We used to be an extremely close knitted family. I got the privilege to be raised by the best grandparents anyone can ever ask for. My grams was the matriarch of our family she was the knitting needle that stuck us all together. 1996 she passed away after fighting cancer again and this time the nasty thing beat her but not that i saw her complain once. I was younger when she had breast cancer it wasn't as dramatic not that serious when you don't comprehend enormity yet. 1996 changed that, and me entirely also. She was my entire world and now nearly 32 a lifetime of lives later i realise how blessed i was and how i wish i grasped that lifetimes ago. Death expected or not it doesn't hurt any less either way. My tight family disappeared, no more Christmas, No more easter, no more knitting, baking, playing and growing with my cousin's, no more family home, no more teacher, no more piano, formal lounge deserted. No more smiling for silly photos, no more to water bottle in my bed, no more prays, no more back up. She gave me the best start to a shitty childhood anyone could ask for, Headed 1000% down the right path, right frame of mind etc but looking back being with the entire family did kept all the doubt and negativity away, i belonged despite where and who i lived with daily Grandma and Grandpa always had me feeling loved and cared about. when she died she took my place in this world with her. Anyone other than my Gramps has affected my life since in a negative way at some point, let me down when i really needed them, criticise at my weakest moments or reinforce my mistake rather than help me learn not to do that again and that no matter what everyone makes mistakes no one is perfect. I miss my cousins and i hanging out after school and i miss catching up with the rest when we have a family get together. eating laughing happy family.
1996 november ensure Christmas wouldn't be enjoyable that year, but i looked forward to family. That memory of family died that year, the innocence she was protecting died to with no=one protecting it anymore. It ensured my father's coping mechanism was alcohol forever and that he'd rather trash himself than deal with life anymore.

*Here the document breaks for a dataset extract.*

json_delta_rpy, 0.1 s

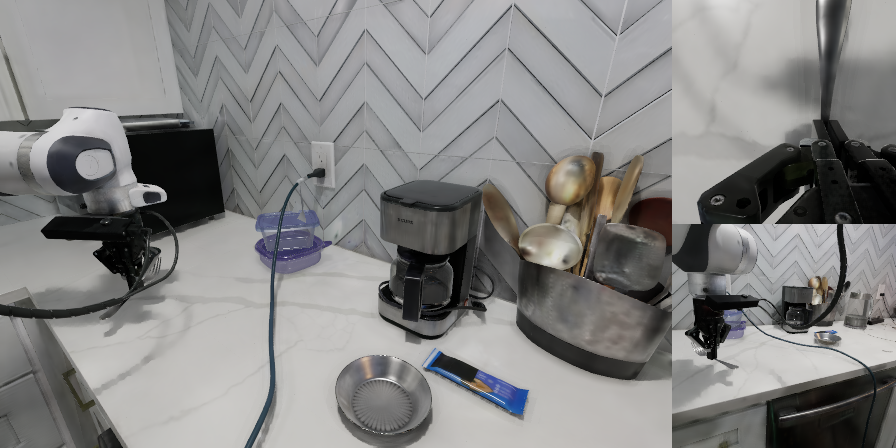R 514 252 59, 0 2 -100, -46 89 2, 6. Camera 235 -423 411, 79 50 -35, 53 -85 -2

I watched my poor heartbroken Gramps grow old without his love, his best friend, I was there though, at night sometimes to see the loneliness make my heart break. I've been there more than anyone else in this family by surname and relation. I'm one of the only ones who wanted to be there and help i owed them my life, and still do. there once was a family of brothers, sisters, cousins and kids, after grams it was Dad, and I and Gramps. Aunties, Uncles, cousins all disappeared.
I forgot all about them as i finished high school, Gramps huge house that wasn't huge with all of us there got to much to maintain for gramps but dad and i just visited more once we moved out. My childhood home and all the memories all gone now, town houses instead. I was the youngest in the family beside Matt and Shell, I'd love to hear from the grown up ones who still remain invisible and ask if this family meant as much to them as it did to me!
After the last 3 years i have endured and Gramps as well i thought that once so tight knit bunch would rally around Gramps and Dad at least and protect them but no after so many years growing up in a different life and time. i should of known better but that inner child bit me fair and square in the bum when i wast watching.
Anyway enjoy if its your thing or don't but i loved every sec of the arthritis i given myself from the hours spent alone doing this.
Gramps, your my hero and you are the best person i know and love.